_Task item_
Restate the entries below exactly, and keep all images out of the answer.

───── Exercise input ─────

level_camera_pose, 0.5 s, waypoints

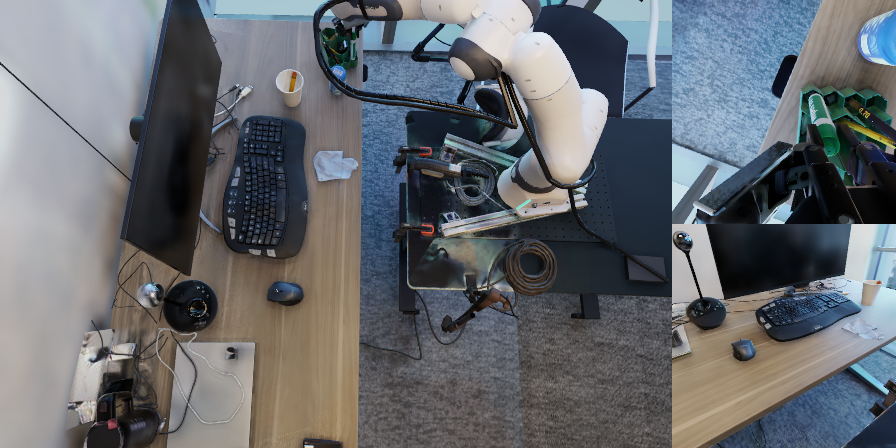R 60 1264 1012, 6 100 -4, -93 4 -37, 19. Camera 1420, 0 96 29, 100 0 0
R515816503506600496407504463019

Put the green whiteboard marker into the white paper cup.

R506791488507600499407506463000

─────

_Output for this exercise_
level_camera_pose, 0.5 s, waypoints

R 60 1264 1012, 6 100 -4, -93 4 -37, 19. Camera 1420, 0 96 29, 100 0 0
R515816503506600496407504463019

Put the green whiteboard marker into the white paper cup.

R506791488507600499407506463000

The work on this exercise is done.